Patients who already have recent labs from their primary physician can submit them; we order what's missing.
The cellular intervention
Most vitality protocols are delivered intravenously to support systemic homing of cells to sites of inflammation throughout the body.
- UC-MSC IV infusion. 50M cells (anti-inflammatory dose) or 100M cells (high-dose). Wharton's jelly umbilical-cord-derived mesenchymal stem cells, prepared in our ISO-accredited laboratory, viability-verified before infusion.
- Muse cell IV. 1.5×10⁷ (standard) or 3.0×10⁷ (high-dose). A multilineage-differentiating subset within the MSC population with stress-tolerance and homing characteristics that distinguish them from conventional MSCs.[5]
- Systemic exosome infusion. The cell-free, extracellular-vesicle fraction. Useful as an adjunct or in patients for whom whole-cell infusion is not appropriate.
- Combination protocols. UC-MSC paired with intra-articular injections at the same visit for patients with concurrent joint OA.
Dose, route, and frequency are calibrated to your baseline. There is no "default" anti-aging protocol.
Re-measurement
Follow-up labs are repeated at 3, 6, and 12 months. The point is not to manufacture progress; it's to measure honestly whether the protocol is moving the markers we said it would. If a patient's hsCRP, IL-6, and functional measures are improving, we have data. If they aren't, that's also data, and we adjust.
Realistic outcomes.
First 72 hours
The IV infusion itself takes 60 to 90 minutes in a private suite. Most patients experience nothing remarkable during or immediately after. Some report mild fatigue or a transient low-grade flush in the first 24 hours, both of which resolve without intervention. Hydration and rest are the only requirements that evening.
Weeks 1 to 6
Subjective improvements, when they appear, tend to surface in this window. The most common patient reports are improved sleep quality, faster recovery from exercise, reduced morning joint stiffness, and a stable baseline of energy through the day. These are subjective — we do not treat them as clinical endpoints. The labs at month three are the more honest signal.
Months 3 to 6
Re-measurement of inflammatory markers (hsCRP, IL-6 where available) and functional measures. The Phase II frailty trial showed measurable improvements at six months in inflammatory biomarkers and physical performance after a single allogeneic MSC infusion in older adults.[4] Whether your numbers move similarly depends on your baseline, your underlying conditions, and your lifestyle in the months between.
Year 1 and re-treatment
Many patients in vitality protocols elect to repeat at 12 to 18 months, particularly when the baseline biomarkers indicate continued benefit and when lifestyle factors (sleep, training load, metabolic health) have been maintained. We do not push re-treatment on a calendar. The labs decide.

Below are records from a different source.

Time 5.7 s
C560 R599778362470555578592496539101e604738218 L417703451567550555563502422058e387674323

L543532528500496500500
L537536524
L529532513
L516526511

The point is not to manufacture progress. It's to measure honestly whether the protocol is moving the markers we said it would. If they aren't, that's also data, and we adjust.
What this protocol will not do
- Reverse a chronic disease that has not been independently treated — metabolic dysfunction, untreated sleep apnea, undiagnosed hormonal imbalance.

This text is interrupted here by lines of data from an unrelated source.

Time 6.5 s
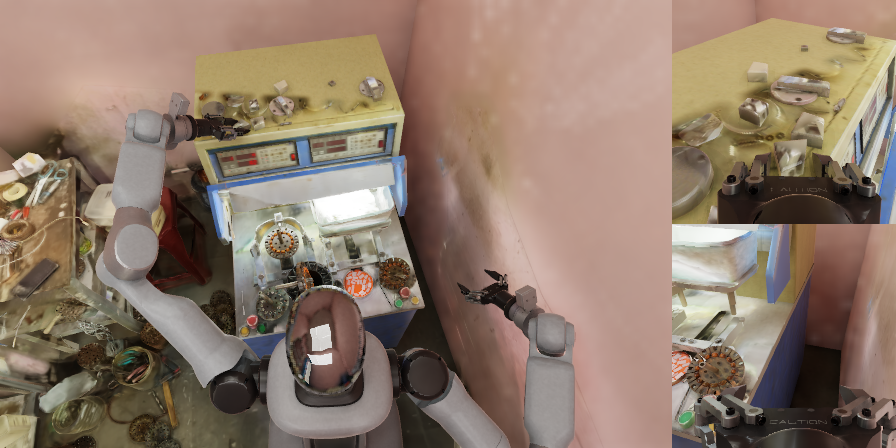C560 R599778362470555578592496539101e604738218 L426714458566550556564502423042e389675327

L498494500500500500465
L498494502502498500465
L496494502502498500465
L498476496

- Substitute for the foundations of healthy aging: sleep, resistance training, protein adequacy, lipid management, stress regulation.
- Provide cosmetic results. Skin tone, wrinkles, and aesthetic outcomes are not what the protocol targets.

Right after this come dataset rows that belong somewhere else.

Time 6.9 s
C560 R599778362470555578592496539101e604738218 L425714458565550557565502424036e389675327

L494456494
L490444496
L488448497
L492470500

- Guarantee an outcome. The evidence base supports a directional case, not a deterministic one.
Safety
Allogeneic MSC infusion has been studied across thousands of patients in cardiovascular, autoimmune, and aging-frailty contexts, with adverse events typically mild, transient, and self-limited.[4][6] The most common reactions are short-lived flushing, mild fatigue, or transient low-grade fever in the 24 to 48 hour window. Serious adverse events were rare across the cited datasets. We discuss the protocol-specific risk profile in writing during informed consent, before anything is scheduled.